There, the truth unravels: Tony confesses to borrowing the gown, Izzy admits to pawning the jewelry, and Joe reveals the Rolls-Royce was also “borrowed.” Just as Bonnie tries to drag Terry away, a dishonored check marked “No Funds” arrives, leading her to abandon him — believing he’s just another pretender.

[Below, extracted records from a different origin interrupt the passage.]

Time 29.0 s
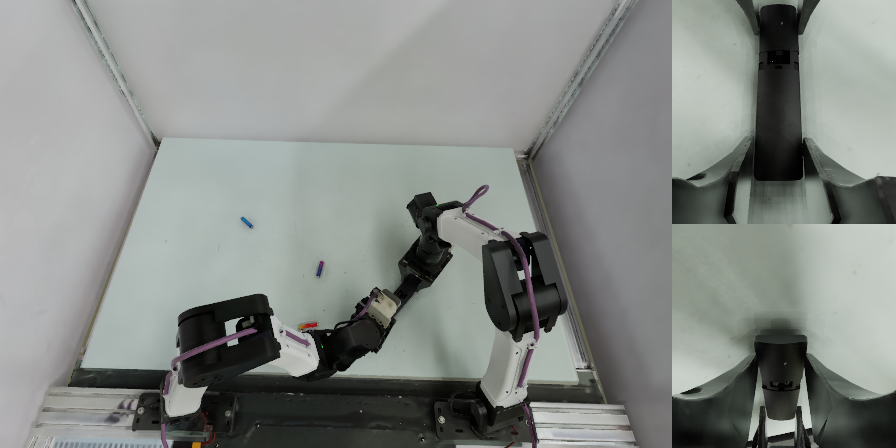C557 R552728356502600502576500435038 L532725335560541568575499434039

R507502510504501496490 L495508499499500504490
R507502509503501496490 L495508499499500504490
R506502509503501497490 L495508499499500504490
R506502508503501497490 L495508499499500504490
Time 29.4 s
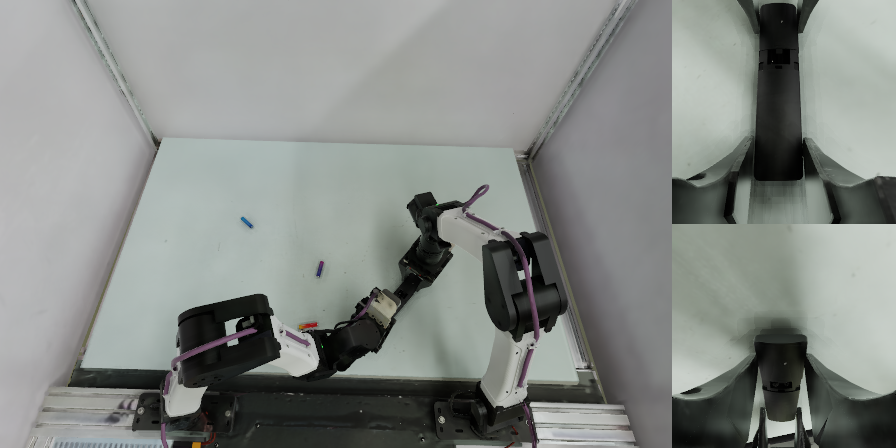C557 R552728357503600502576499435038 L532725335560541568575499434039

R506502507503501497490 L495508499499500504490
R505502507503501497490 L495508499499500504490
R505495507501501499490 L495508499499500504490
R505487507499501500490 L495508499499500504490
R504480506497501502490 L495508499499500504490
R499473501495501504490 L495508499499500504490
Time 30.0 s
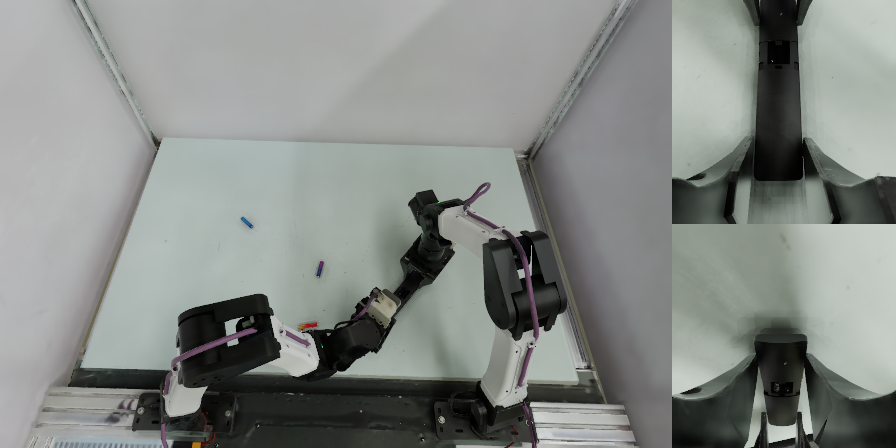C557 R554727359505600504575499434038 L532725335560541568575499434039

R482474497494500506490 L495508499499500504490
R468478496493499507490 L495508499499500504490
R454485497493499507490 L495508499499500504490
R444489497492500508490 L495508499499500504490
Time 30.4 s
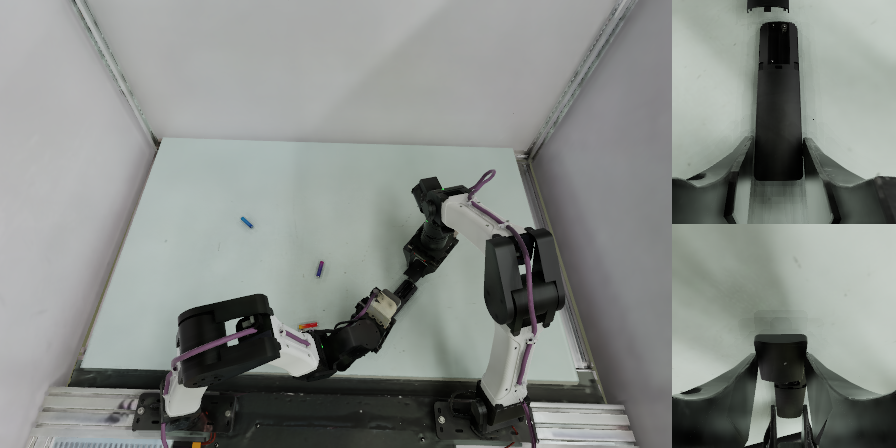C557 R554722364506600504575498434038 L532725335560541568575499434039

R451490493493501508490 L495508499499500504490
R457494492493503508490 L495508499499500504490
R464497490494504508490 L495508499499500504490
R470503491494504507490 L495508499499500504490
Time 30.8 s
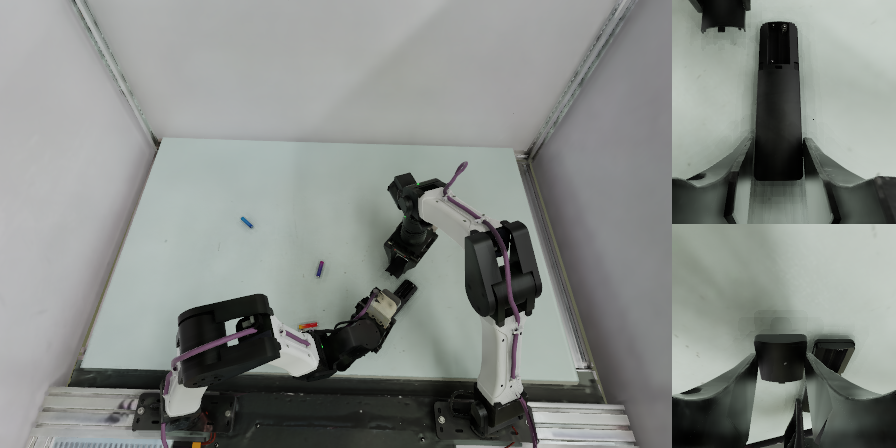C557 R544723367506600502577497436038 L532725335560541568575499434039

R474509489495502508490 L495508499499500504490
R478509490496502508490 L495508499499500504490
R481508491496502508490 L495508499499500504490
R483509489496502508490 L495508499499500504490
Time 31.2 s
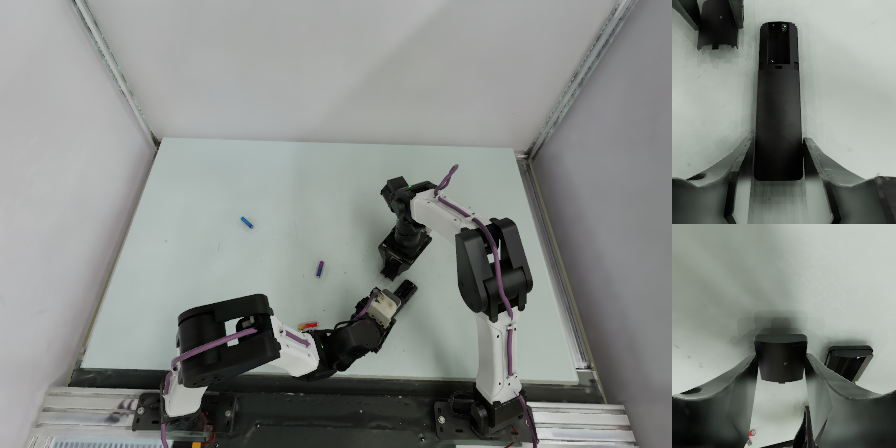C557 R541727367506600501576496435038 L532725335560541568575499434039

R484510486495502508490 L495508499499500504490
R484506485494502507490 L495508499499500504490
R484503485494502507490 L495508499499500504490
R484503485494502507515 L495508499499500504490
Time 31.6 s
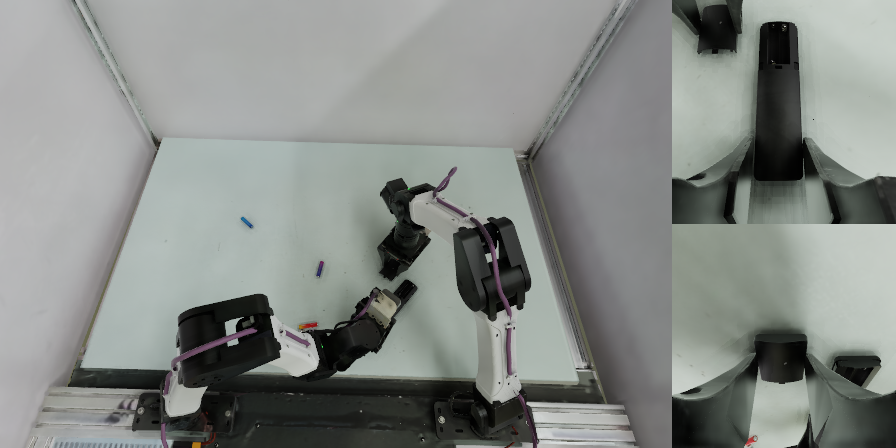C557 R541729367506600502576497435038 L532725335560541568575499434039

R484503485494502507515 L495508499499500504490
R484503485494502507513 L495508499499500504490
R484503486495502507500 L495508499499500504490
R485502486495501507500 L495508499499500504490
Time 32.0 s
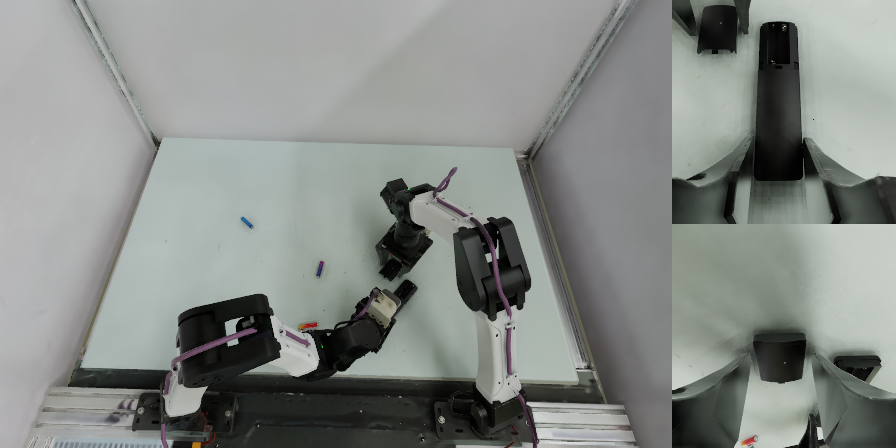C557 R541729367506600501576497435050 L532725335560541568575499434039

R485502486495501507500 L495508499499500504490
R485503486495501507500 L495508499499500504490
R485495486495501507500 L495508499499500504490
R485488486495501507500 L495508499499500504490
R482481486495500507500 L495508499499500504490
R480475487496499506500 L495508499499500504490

Terry, touched by Rosie’s sincerity, embraces her. Rosie assures him she doesn’t care if he has no money — just as his wealthy uncle arrives, revealing Terry’s allowance had simply temporarily been suspended, not his fortune. With the misunderstanding cleared, Rosie gets her rich husband after all — and one who truly loves her.

==Cast==
- Alice White as Rosalind McGill
- Jack Mulhall as Terry Vandeveer
- Thelma Todd as Bonnie Le Vonne
- Doris Dawson as Polly
- James Ford as Terry's pal
- Natalie Joyce as Goldie Torres
- Frances Hamilton as Bonnie's pal
- Fred Kelsey as Dugan
- Rose Dione as Madame Fleurette
- Fanny Midgley as Mary Ellen Toolen
- Larry Banthim as Toolen
- Georgie Stone as Tony Caponi
- Benny Rubin as Benny Cohen
- Andy Devine as Joe Cassidy
- Raymond Turner as Terry's valet

==Music==
The film featured the theme song entitled "I'm After That Baby" which was composed by Gerard Carbonara.

==Censorship==
When Naughty Baby was released, many states and cities in the United States had censor boards that could require cuts or other eliminations before the film could be shown. The Kansas censor board ordered a cut of an intertitle with the caption, "Don't come near me. I've no more clothes on than a sardine."

==Preservation==
The film was considered a lost film, with only the Vitaphone soundtrack still in existence. However, a print of Naughty Baby was discovered at the Museum of Modern Art film archive in 2017. A complete set of Vitaphone discs are in the film archive at the University of California, Los Angeles.